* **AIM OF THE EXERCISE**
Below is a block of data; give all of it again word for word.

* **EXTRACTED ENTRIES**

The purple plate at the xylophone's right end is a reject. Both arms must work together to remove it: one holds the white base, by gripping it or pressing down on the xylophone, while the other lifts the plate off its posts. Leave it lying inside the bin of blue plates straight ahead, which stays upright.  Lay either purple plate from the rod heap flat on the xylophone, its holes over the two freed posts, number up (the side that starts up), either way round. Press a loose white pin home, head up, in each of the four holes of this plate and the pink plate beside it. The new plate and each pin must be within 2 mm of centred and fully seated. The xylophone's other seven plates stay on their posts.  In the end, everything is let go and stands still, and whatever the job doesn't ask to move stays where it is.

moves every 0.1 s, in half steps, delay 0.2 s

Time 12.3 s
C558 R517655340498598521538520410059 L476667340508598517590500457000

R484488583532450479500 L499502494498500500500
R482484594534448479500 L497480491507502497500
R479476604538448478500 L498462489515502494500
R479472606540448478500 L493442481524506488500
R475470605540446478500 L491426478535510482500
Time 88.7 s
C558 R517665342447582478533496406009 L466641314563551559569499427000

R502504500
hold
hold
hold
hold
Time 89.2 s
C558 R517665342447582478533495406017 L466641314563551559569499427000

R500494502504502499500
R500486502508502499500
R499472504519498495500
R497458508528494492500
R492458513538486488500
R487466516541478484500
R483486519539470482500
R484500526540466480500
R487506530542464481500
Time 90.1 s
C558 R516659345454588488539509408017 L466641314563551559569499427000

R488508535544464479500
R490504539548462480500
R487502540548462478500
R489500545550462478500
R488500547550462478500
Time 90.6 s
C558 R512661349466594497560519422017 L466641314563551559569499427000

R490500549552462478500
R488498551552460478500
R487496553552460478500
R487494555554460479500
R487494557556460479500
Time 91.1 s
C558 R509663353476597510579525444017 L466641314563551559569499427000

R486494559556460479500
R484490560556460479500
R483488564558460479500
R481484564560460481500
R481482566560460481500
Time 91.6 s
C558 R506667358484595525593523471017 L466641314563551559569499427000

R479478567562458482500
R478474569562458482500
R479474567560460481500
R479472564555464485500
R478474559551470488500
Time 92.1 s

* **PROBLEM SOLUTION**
The purple plate at the xylophone's right end is a reject. Both arms must work together to remove it: one holds the white base, by gripping it or pressing down on the xylophone, while the other lifts the plate off its posts. Leave it lying inside the bin of blue plates straight ahead, which stays upright.  Lay either purple plate from the rod heap flat on the xylophone, its holes over the two freed posts, number up (the side that starts up), either way round. Press a loose white pin home, head up, in each of the four holes of this plate and the pink plate beside it. The new plate and each pin must be within 2 mm of centred and fully seated. The xylophone's other seven plates stay on their posts.  In the end, everything is let go and stands still, and whatever the job doesn't ask to move stays where it is.

moves every 0.1 s, in half steps, delay 0.2 s

Time 12.3 s
C558 R517655340498598521538520410059 L476667340508598517590500457000

R484488583532450479500 L499502494498500500500
R482484594534448479500 L497480491507502497500
R479476604538448478500 L498462489515502494500
R479472606540448478500 L493442481524506488500
R475470605540446478500 L491426478535510482500
Time 88.7 s
C558 R517665342447582478533496406009 L466641314563551559569499427000

R502504500
hold
hold
hold
hold
Time 89.2 s
C558 R517665342447582478533495406017 L466641314563551559569499427000

R500494502504502499500
R500486502508502499500
R499472504519498495500
R497458508528494492500
R492458513538486488500
R487466516541478484500
R483486519539470482500
R484500526540466480500
R487506530542464481500
Time 90.1 s
C558 R516659345454588488539509408017 L466641314563551559569499427000

R488508535544464479500
R490504539548462480500
R487502540548462478500
R489500545550462478500
R488500547550462478500
Time 90.6 s
C558 R512661349466594497560519422017 L466641314563551559569499427000

R490500549552462478500
R488498551552460478500
R487496553552460478500
R487494555554460479500
R487494557556460479500
Time 91.1 s
C558 R509663353476597510579525444017 L466641314563551559569499427000

R486494559556460479500
R484490560556460479500
R483488564558460479500
R481484564560460481500
R481482566560460481500
Time 91.6 s
C558 R506667358484595525593523471017 L466641314563551559569499427000

R479478567562458482500
R478474569562458482500
R479474567560460481500
R479472564555464485500
R478474559551470488500
Time 92.1 s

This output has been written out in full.